Each patient generates a vast amount of data during the diagnosis and treatment process. The Edison platform leverages machine learning, deep learning, and artificial intelligence to transform this extensive information into directly actionable insights. These insights help healthcare professionals improve work efficiency, prioritize workflows, reduce repetitive tasks, and deliver the most personalized patient care.

 

At the Radiological Society of North America (RSNA) annual meeting in late 2018, GE Healthcare launched a series of new medical applications and intelligent medical devices based on the Edison platform. GE Healthcare has already provided auxiliary support for more than 200 medical imaging applications worldwide through the Edison platform.


A Collaborative Achievement of GE Healthcare, the University of California, and St. Luke’s University


The approval of this AI-powered pneumothorax diagnostic product marks a milestone in the collaboration between GE Healthcare and the University of California, San Francisco (UCSF). In late 2016, GE (before GE Healthcare became an independent entity) entered into a partnership with UCSF to jointly create a library of deep learning algorithms aimed at improving diagnostic workflows for users of GE’s imaging equipment and cloud platforms.


GE’s direct partner is the Center for Digital Health Innovation, affiliated with the University of California, San Francisco (UCSF). At the time, Dr. Michael Blum of UCSF stated that the key aspect of this collaboration lies in further integrating deep learning algorithms into the analysis of clinical data and medical imaging, thereby enabling clinicians to obtain accurate patient information in the shortest possible time. Moreover, in press releases at the time, GE researchers cited pneumothorax as a representative example when introducing their AI technology.


Dr. Rachael Callcut, Associate Professor of Surgery at the University of California, San Francisco (UCSF), is a surgeon in the UCSF Department of Health and Director of Data Science at the Center for Digital Health Innovation. She collaborated with GE to develop the Critical Care Suite. “The time spent processing and interpreting images when patients undergo X-ray examinations can affect final outcomes. AI provides us with opportunities to accelerate diagnosis and transform patient care, ultimately saving lives and improving prognoses,” said Dr.
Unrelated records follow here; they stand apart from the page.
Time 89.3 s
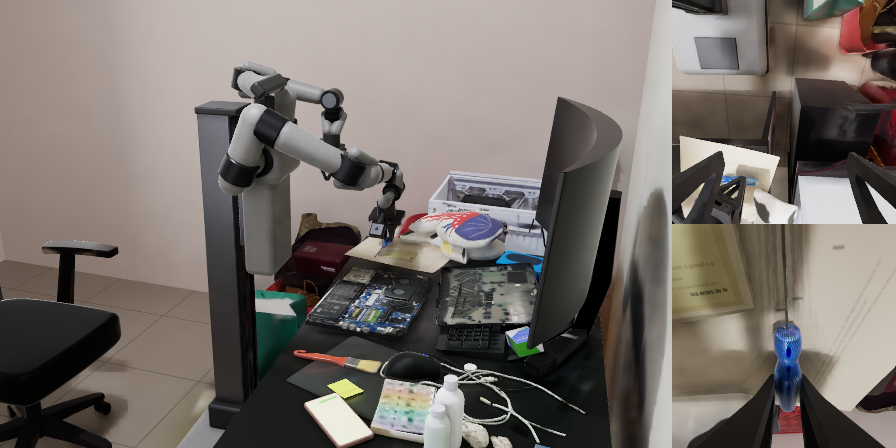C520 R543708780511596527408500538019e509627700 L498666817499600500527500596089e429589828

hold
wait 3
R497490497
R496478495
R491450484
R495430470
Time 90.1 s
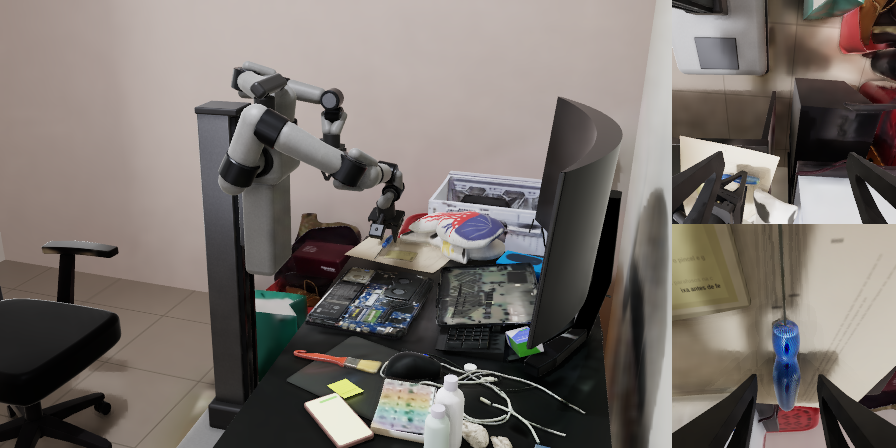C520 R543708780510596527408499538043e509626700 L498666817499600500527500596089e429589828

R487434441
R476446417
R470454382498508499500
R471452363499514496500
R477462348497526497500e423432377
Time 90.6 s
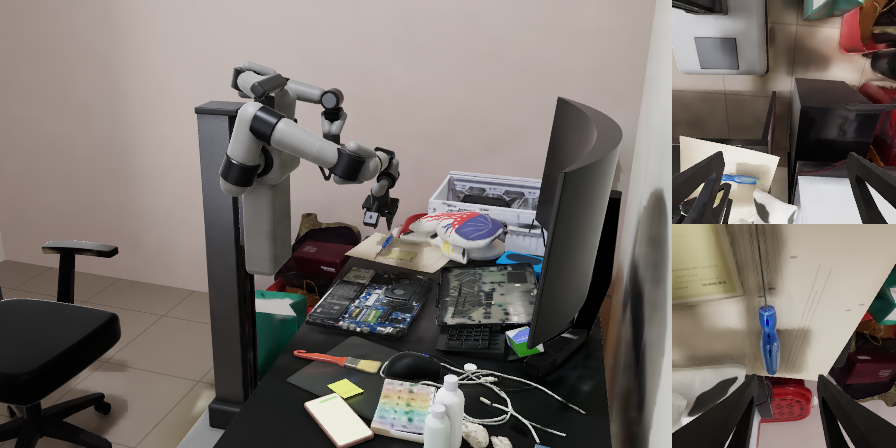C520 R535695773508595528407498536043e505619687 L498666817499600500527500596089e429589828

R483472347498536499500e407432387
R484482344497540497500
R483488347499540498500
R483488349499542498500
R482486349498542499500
Rachael Callcut.


In GE Healthcare’s press release, in addition to UCSF, several partner institutions were mentioned: St. Luke’s University, Humber River Hospital, and Mahajan Imaging from India.


St. Luke’s University has long awaited the announcement of these results. In an interview three months ago, they mentioned that over the past year, Dr. Karl Yaeger, a radiologist at St. Luke’s University Health Network (SLUHN), and his colleagues collaborated with an international research team from GE Healthcare to develop the industry’s first X-ray system with embedded AI algorithms. This technology is designed to alert clinical teams to signs of pneumothorax.


During the development of this artificial intelligence product, Dr. Yaeger and his team at SLUHN reviewed hundreds of chest X-rays depicting pneumothoraces of varying sizes and severities. They then employed deep learning software algorithms to process these images and assess their accuracy.


“The purpose of this artificial intelligence product is to improve the detection rate and accuracy of these potentially lethal indicators during the diagnostic process, enabling patients to receive early treatment,” said Dr. Yaeger. “Ultimately, this study aims to focus on improving patient care and saving lives.”